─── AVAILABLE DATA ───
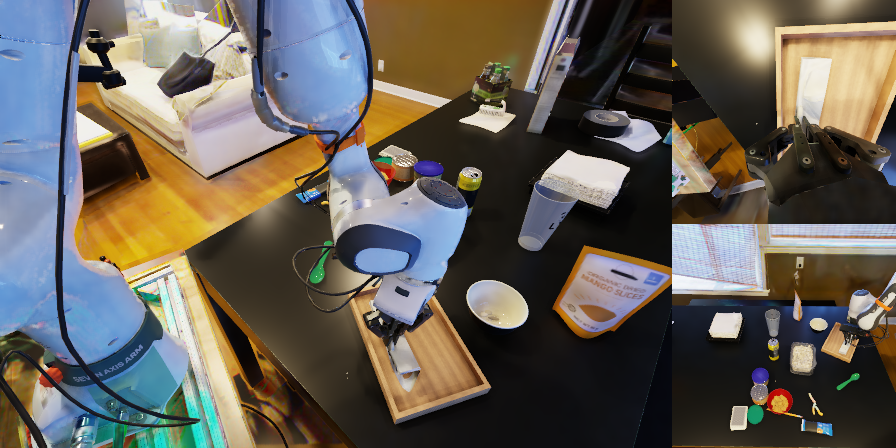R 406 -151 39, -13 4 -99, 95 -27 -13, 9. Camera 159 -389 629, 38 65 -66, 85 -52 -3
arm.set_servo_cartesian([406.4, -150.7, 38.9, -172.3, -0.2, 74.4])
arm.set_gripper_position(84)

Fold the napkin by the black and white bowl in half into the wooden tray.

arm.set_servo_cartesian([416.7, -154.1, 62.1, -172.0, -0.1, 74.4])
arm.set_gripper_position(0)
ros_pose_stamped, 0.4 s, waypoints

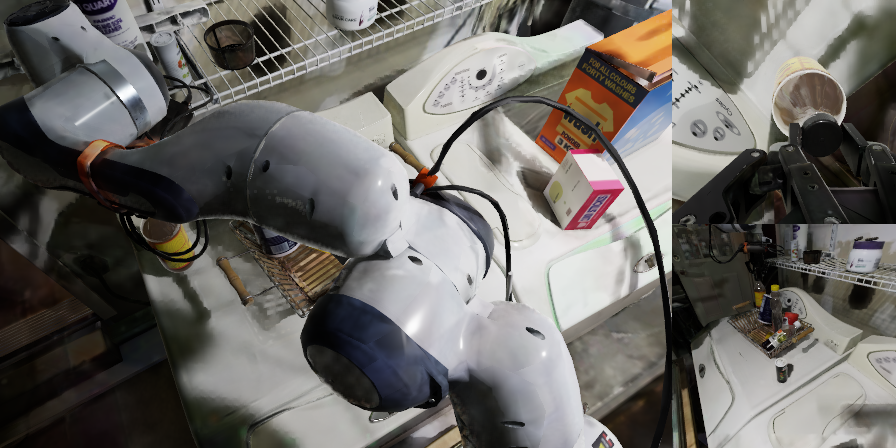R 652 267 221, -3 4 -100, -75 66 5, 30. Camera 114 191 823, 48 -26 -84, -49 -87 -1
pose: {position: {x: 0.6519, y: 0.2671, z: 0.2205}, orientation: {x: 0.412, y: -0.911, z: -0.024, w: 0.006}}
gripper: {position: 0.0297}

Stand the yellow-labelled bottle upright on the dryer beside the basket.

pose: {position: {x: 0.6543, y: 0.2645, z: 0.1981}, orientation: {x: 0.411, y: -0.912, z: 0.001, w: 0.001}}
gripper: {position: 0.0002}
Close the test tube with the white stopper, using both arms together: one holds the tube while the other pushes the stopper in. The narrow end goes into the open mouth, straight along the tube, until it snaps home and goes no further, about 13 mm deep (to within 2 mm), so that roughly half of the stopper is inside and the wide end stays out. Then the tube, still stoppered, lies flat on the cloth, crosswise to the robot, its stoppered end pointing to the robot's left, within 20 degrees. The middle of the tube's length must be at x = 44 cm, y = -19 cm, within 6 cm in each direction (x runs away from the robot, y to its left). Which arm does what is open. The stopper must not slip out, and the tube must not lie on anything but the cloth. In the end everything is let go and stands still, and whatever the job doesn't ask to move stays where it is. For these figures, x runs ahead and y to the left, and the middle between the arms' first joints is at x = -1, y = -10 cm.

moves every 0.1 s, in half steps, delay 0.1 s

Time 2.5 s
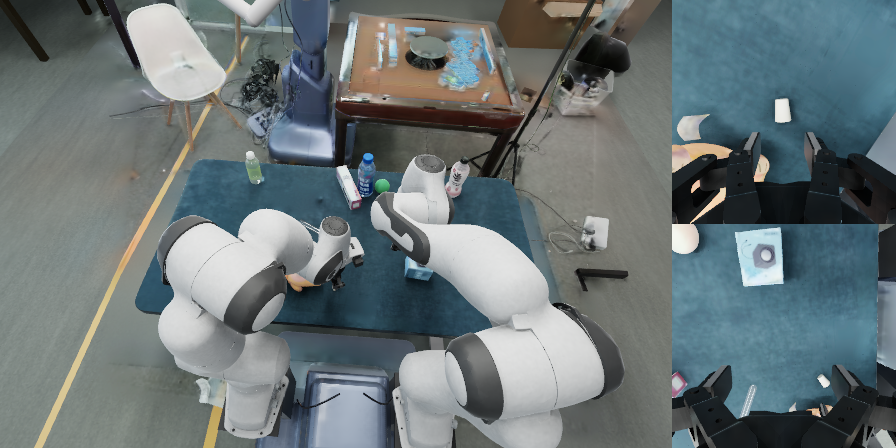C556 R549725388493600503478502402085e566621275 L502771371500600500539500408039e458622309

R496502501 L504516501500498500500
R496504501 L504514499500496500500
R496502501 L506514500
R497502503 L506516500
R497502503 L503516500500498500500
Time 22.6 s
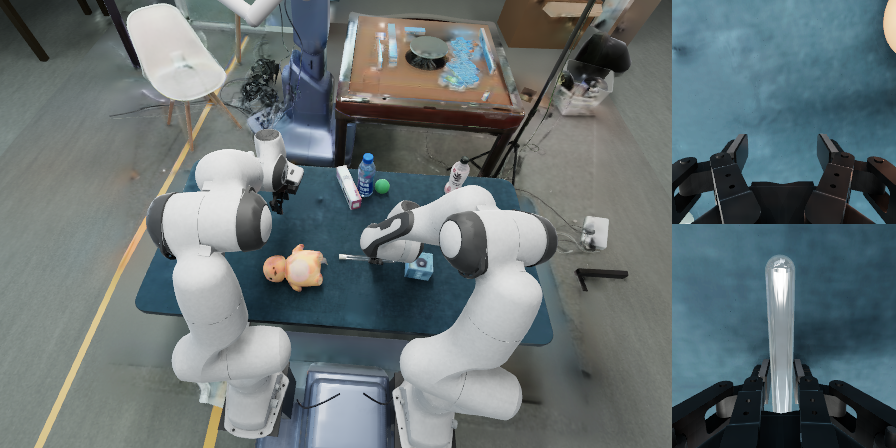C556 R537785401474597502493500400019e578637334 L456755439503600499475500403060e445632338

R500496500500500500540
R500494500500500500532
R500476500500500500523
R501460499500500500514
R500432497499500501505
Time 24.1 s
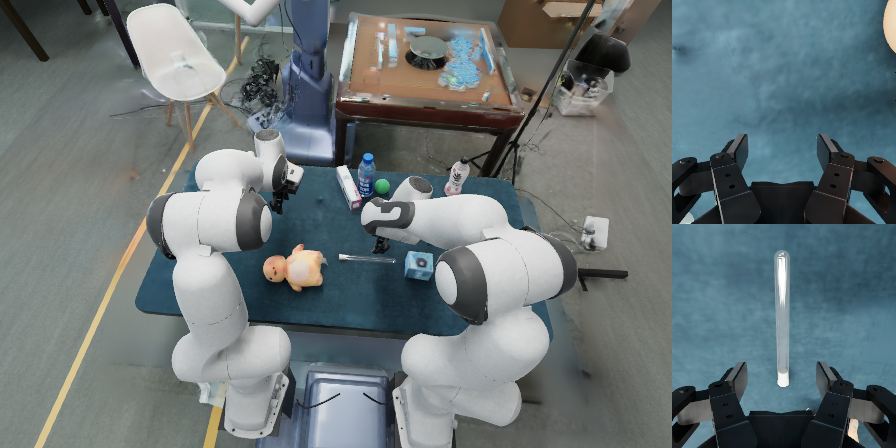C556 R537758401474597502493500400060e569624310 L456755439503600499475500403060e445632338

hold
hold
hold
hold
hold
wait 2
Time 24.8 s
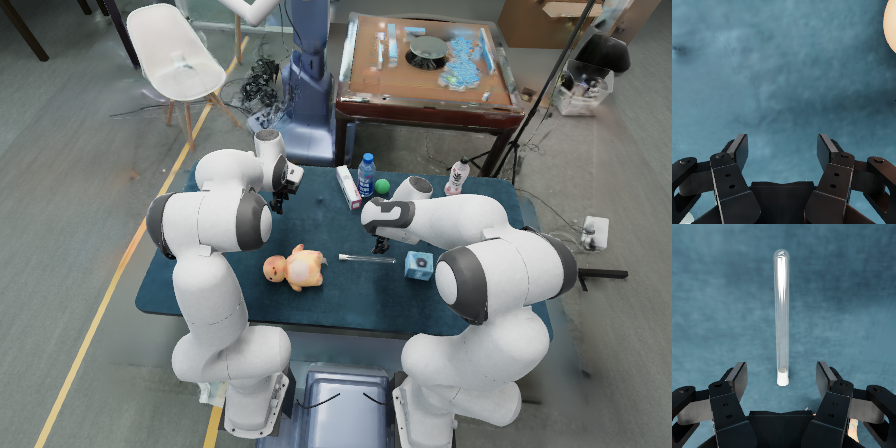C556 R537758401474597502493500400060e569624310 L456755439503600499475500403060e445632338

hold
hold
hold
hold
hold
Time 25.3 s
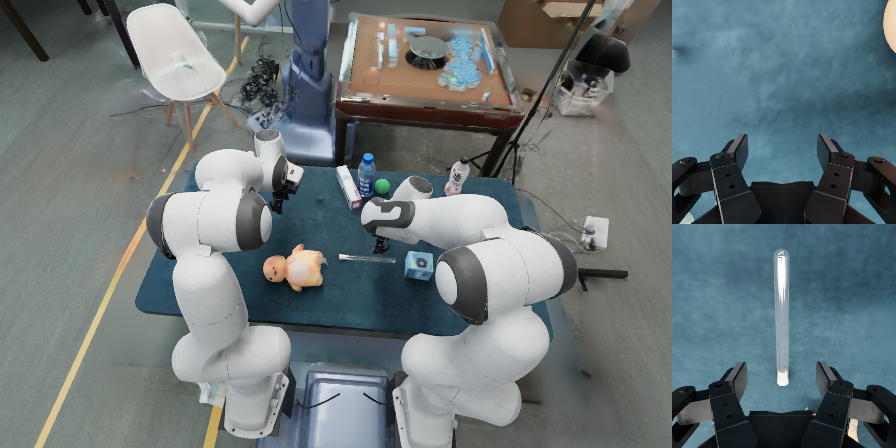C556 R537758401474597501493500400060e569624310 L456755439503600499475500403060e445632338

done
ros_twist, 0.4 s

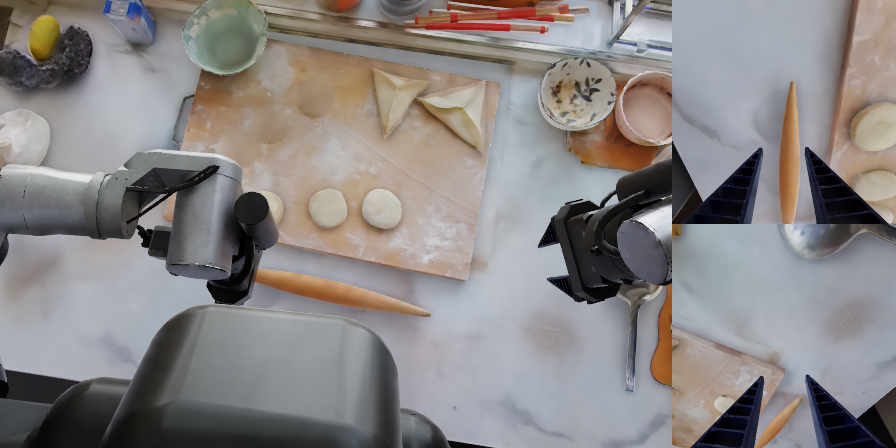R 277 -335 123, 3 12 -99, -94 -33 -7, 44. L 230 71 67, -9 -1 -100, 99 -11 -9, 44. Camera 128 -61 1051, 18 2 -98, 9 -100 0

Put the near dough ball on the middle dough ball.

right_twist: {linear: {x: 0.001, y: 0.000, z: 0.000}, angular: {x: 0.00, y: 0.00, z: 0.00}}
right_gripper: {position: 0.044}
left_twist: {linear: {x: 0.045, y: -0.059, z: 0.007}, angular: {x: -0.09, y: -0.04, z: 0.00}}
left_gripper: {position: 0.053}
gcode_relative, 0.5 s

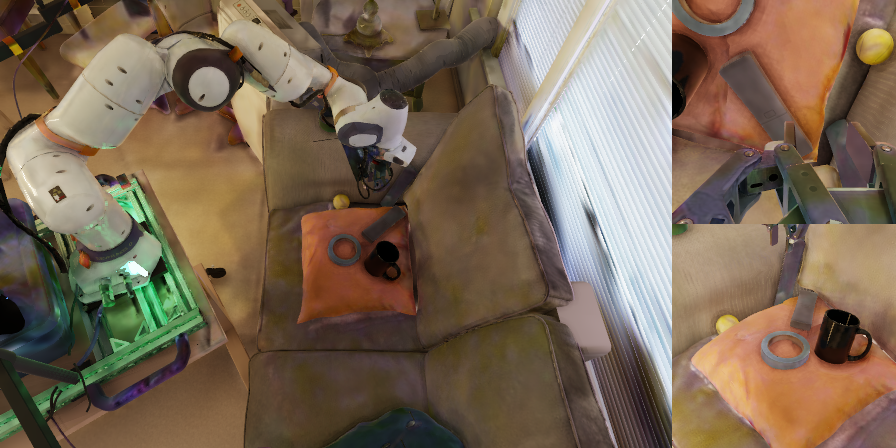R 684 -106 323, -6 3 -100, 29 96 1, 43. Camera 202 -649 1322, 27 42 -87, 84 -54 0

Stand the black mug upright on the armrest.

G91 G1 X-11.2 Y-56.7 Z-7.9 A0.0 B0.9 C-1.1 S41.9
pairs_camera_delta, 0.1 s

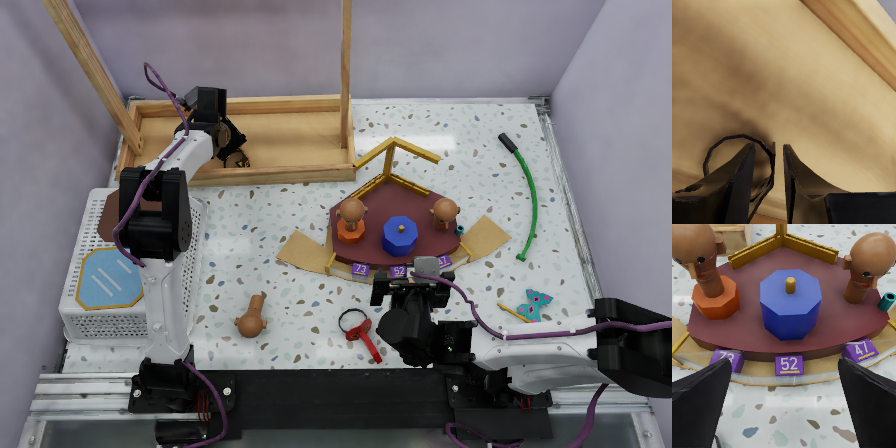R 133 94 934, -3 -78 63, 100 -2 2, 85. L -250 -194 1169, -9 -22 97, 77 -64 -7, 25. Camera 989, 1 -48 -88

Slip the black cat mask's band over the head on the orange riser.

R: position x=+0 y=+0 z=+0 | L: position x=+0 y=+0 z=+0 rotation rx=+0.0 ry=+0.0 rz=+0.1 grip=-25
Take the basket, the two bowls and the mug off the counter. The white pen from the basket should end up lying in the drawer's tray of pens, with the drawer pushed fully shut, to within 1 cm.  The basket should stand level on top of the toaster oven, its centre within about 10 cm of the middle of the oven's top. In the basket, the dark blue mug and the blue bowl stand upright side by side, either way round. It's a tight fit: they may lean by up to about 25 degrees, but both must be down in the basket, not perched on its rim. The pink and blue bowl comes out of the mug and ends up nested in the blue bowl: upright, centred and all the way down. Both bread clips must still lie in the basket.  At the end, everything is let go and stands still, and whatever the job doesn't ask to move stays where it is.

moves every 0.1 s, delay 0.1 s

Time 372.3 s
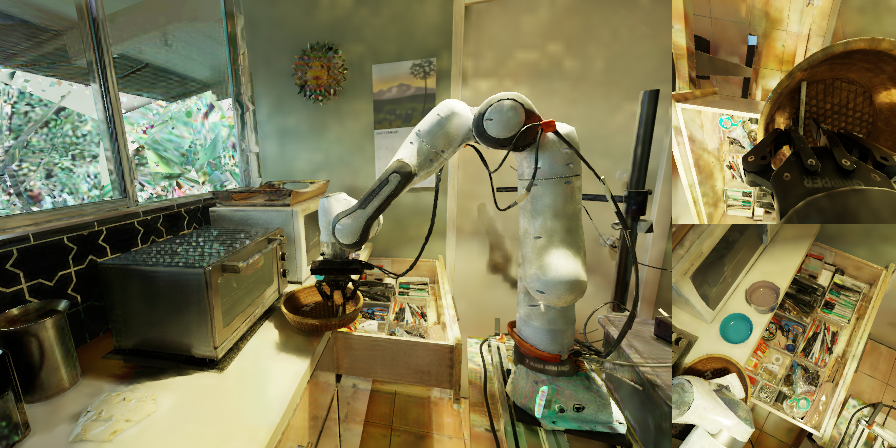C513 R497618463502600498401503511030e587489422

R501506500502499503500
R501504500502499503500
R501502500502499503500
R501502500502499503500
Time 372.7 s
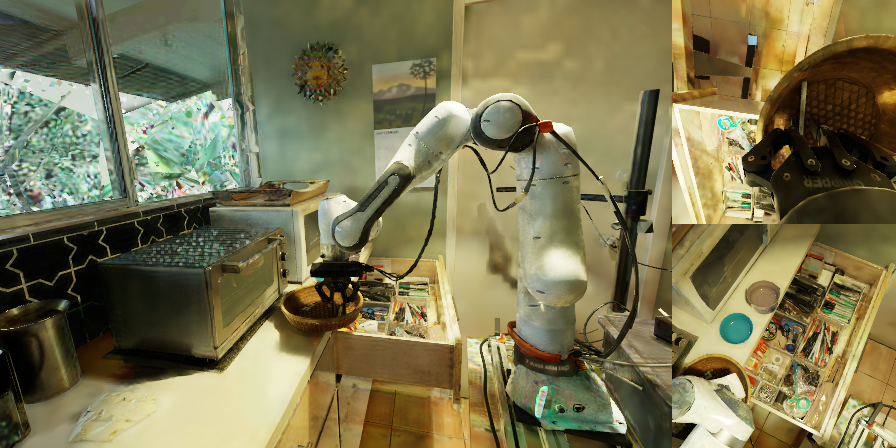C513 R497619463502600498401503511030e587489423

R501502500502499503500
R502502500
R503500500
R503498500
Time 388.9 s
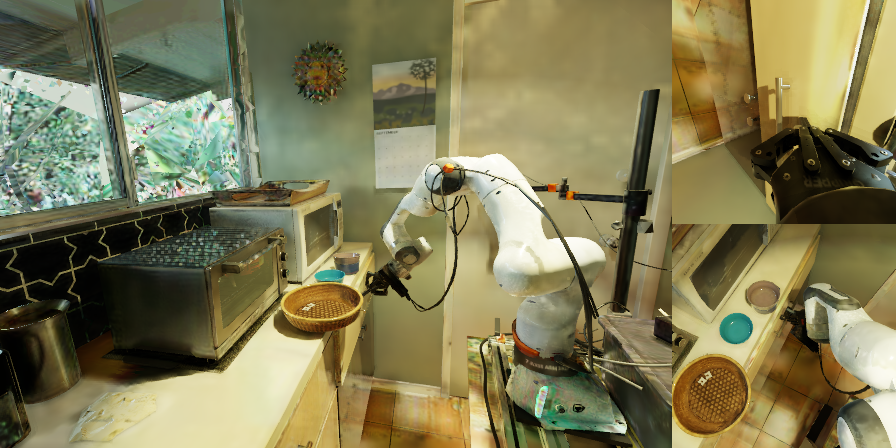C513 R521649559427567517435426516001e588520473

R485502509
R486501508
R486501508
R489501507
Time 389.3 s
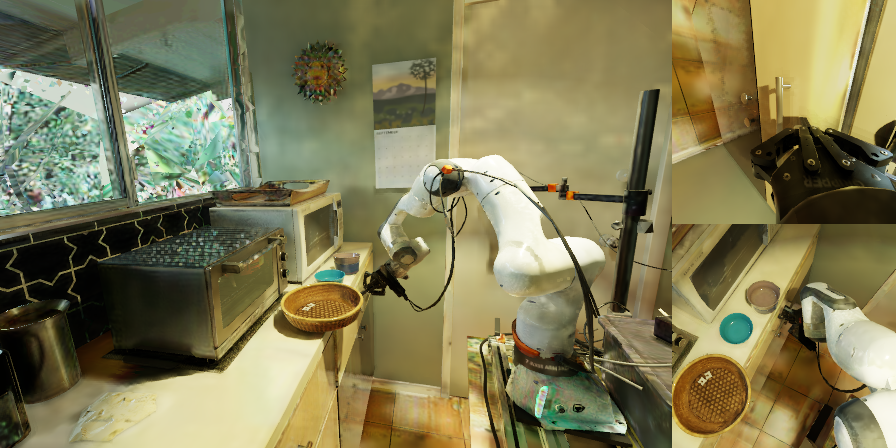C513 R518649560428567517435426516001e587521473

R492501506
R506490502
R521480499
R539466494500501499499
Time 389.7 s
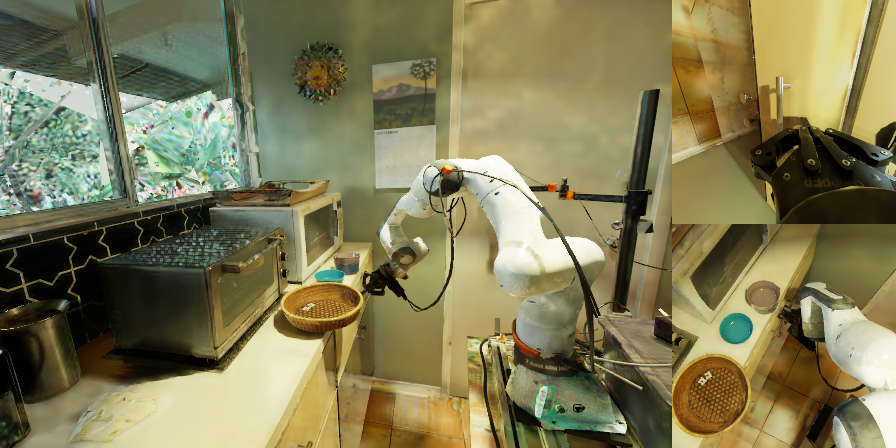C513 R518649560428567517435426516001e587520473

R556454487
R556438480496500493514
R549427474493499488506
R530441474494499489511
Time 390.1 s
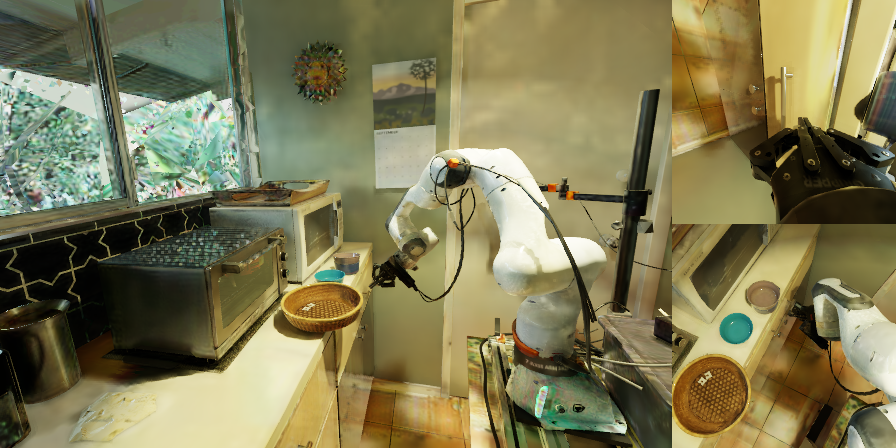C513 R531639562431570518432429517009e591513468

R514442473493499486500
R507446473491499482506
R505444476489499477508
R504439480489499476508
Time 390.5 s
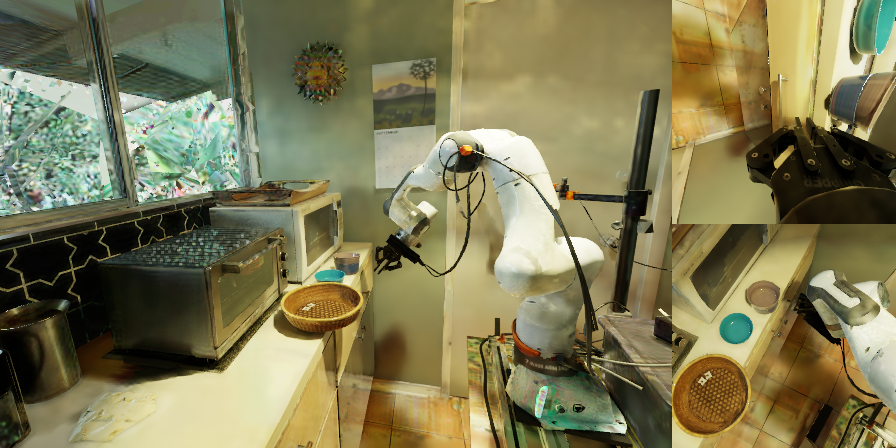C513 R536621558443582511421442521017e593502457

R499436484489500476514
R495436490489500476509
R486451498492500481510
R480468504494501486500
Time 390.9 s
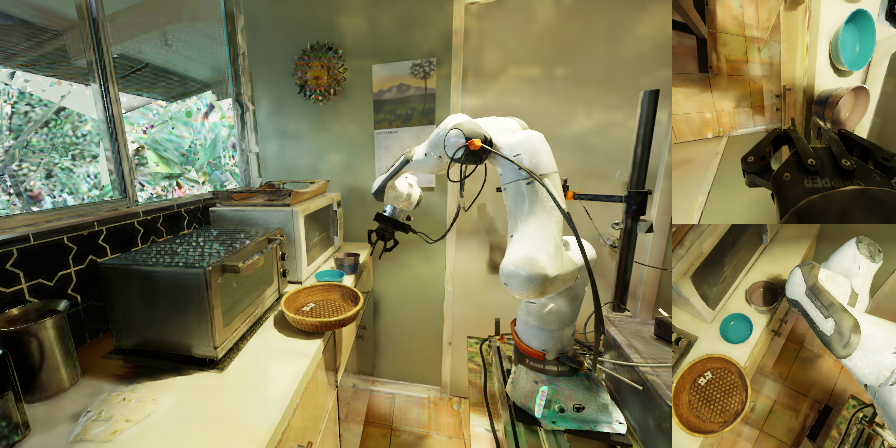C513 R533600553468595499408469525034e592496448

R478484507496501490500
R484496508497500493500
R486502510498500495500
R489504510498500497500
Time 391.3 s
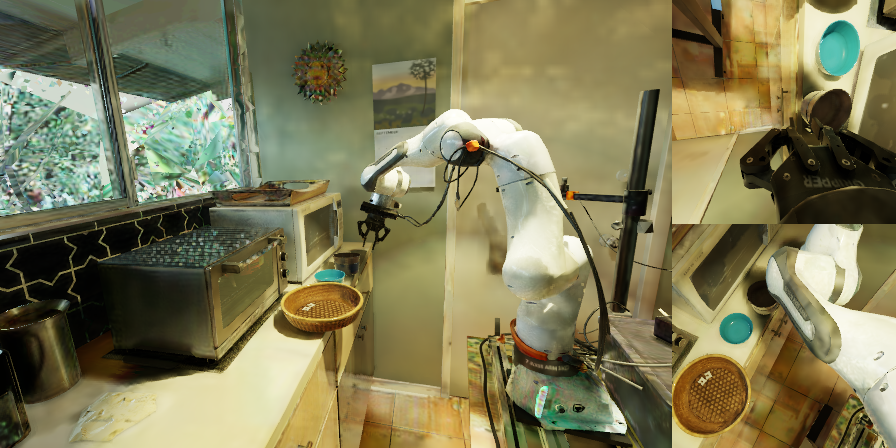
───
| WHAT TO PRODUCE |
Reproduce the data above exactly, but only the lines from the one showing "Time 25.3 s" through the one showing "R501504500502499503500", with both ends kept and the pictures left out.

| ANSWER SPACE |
Time 25.3 s
C556 R537758401474597501493500400060e569624310 L456755439503600499475500403060e445632338

done
ros_twist, 0.4 s

R 277 -335 123, 3 12 -99, -94 -33 -7, 44. L 230 71 67, -9 -1 -100, 99 -11 -9, 44. Camera 128 -61 1051, 18 2 -98, 9 -100 0

Put the near dough ball on the middle dough ball.

right_twist: {linear: {x: 0.001, y: 0.000, z: 0.000}, angular: {x: 0.00, y: 0.00, z: 0.00}}
right_gripper: {position: 0.044}
left_twist: {linear: {x: 0.045, y: -0.059, z: 0.007}, angular: {x: -0.09, y: -0.04, z: 0.00}}
left_gripper: {position: 0.053}
gcode_relative, 0.5 s

R 684 -106 323, -6 3 -100, 29 96 1, 43. Camera 202 -649 1322, 27 42 -87, 84 -54 0

Stand the black mug upright on the armrest.

G91 G1 X-11.2 Y-56.7 Z-7.9 A0.0 B0.9 C-1.1 S41.9
pairs_camera_delta, 0.1 s

R 133 94 934, -3 -78 63, 100 -2 2, 85. L -250 -194 1169, -9 -22 97, 77 -64 -7, 25. Camera 989, 1 -48 -88

Slip the black cat mask's band over the head on the orange riser.

R: position x=+0 y=+0 z=+0 | L: position x=+0 y=+0 z=+0 rotation rx=+0.0 ry=+0.0 rz=+0.1 grip=-25
Take the basket, the two bowls and the mug off the counter. The white pen from the basket should end up lying in the drawer's tray of pens, with the drawer pushed fully shut, to within 1 cm.  The basket should stand level on top of the toaster oven, its centre within about 10 cm of the middle of the oven's top. In the basket, the dark blue mug and the blue bowl stand upright side by side, either way round. It's a tight fit: they may lean by up to about 25 degrees, but both must be down in the basket, not perched on its rim. The pink and blue bowl comes out of the mug and ends up nested in the blue bowl: upright, centred and all the way down. Both bread clips must still lie in the basket.  At the end, everything is let go and stands still, and whatever the job doesn't ask to move stays where it is.

moves every 0.1 s, delay 0.1 s

Time 372.3 s
C513 R497618463502600498401503511030e587489422

R501506500502499503500
R501504500502499503500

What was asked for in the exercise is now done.